Regarding the capability to fund PSNs, business players are garnering attention.

 

Arrange funding

Indonesian Employers Association (Apindo) Chairperson Hariyadi B. Sukamdani said that financing to sustain PSNs must be carried out better at the end of President Joko Widodo’s period.

According to him, several PSNs that have been built by the government prioritise equitable development, especially basic infrastructure projects. However, those projects are not attractive for business players.

“I see that the government must have a strategy to arrange funding. After constructing several toll [roads], just sell them immediately. The money can be used to construct other infrastructures. So, it can be optimised,” Hariyadi said.
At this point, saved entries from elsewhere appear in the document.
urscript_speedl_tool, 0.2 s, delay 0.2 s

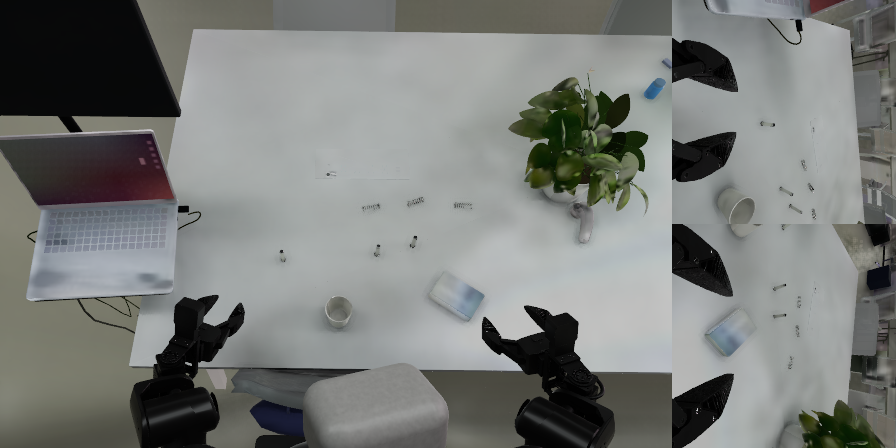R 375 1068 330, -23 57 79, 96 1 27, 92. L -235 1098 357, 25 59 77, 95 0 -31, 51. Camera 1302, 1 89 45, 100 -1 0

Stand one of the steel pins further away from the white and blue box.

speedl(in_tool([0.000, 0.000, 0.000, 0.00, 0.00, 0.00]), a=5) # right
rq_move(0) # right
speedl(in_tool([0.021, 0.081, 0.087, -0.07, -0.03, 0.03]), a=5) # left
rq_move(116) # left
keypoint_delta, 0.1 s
According to him, the government’s role is far more significant than private companies in developing PSNs. Usually, private investors will only enter after the government has opened the door by completing the PSN or taking over economic projects.

Hariyadi hopes that PSNs in the government’s framework can be continued by the government in the next period so that there is continuity in the construction and certainty in the investment aspect.

Meanwhile, PT Bank Permata Tbk Chief Economist Josua Pardede reckoned that the large investment requirement of PSNs was a major challenge that must be faced by the government so that the projects can be completed.

He reckoned that the government could set priority PSNs that will be worked on first by considering the multiplier effect of the PSNs on the economy.

He is worried that the completion of all unfinished PSNs would increase financing that is partly provided by the APBN and state-owned enterprises (SOEs).

Moreover, several construction SOEs are facing financial challenges.

“The government needs to set a priority scale to develop PSNs that have the most significant impact on economic development,” he said.

Hence, the increase in debts of the government and SOEs can be mitigated to support a conducive economic condition.

A similar view was shared by a researcher from the Institute for Economic and Social Research (LPEM) of University of Indonesia (UI) Teuku Riefky.

The government needs to prioritise and provide a budget for PSNs that can be completed on time and boost industrial growth.

“With Jokowi’s period ending, the government needs to prioritise PSNs that can be completed on time and boost industrial growth,” he said.

On one hand, Riefky also noted that PSN development was still problematic in their execution and implementation aspects. If they are not carried out in a measured manner, the projects have the potential to be stalled.

Industrial estate development projects that can boost job creation and increase competitiveness have to be prioritised at the end of the office period.